Wrongthink:~$ posts/go-get-yourself-search-engine/

Go Get Yourself a Search Engine

Jul. 16, 2022 [Technology] [Privacy-Security] [Libre]

The independent search engines which promised netizens that they would honor their word not to track, censor or advertise have continually been caught doing just that. DuckDuckGo has proven time and again that it should never be trusted. Qwant has pledged their allegiance to the cause of censorship. Startpage has sold out to an advertising firm. The list goes on and, if you’re reading this, I’m sure you’ve experienced your own share of backstabbings by trusted search engines.

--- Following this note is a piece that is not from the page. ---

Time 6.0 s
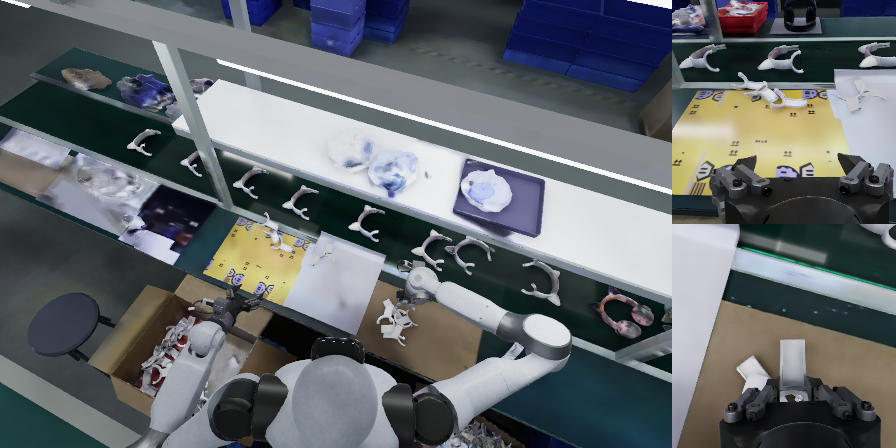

One way that others have dealt with this is to migrate to metasearch engines which liaison your search queries to a plethora of different commercial engines. This helps to obfuscate search requests as well as mitigating some censorship. But it is still incomplete. The remainder of alternate search users continue to island hop from each new privacy friendly search engine to the next, as they fall like dominoes to the temptation of betraying their users.

The truth is that web search suffers from the same problem as DNS. No matter how you configure and use it, you are always in the precarious position of relying on and trusting a third party not to betray you. The root cause of these web search woes is that people do not have their own web indexes. And keeping a searchable web index is not as daunting as it may seem.

There are a few software out there that can be self-hosted such as Gigablast and YaCy which both crawl the web and provide web frontends for searching the resulting index. The great thing is that you can give them a generic starting domain list for impartiality and privacy (remember, your ISP can see all the addresses the crawler connects to) so it’s like hiding in a crowd. You get a search portal that works even if you later lose internet connectivity. It cannot be censored, nobody knows what queries you make and you are in total control.

I may eventually post a guide on setting up such a soluton. They typically need a few days to crawl before you have a viable index, but that’s a small price to pay for ultimate freedom from hidden hand search manipulation. And regardless of whether a DIY search engine is practical for everyone, it might be a good idea to also revisit the concept of webrings, considering the way things are headed right now.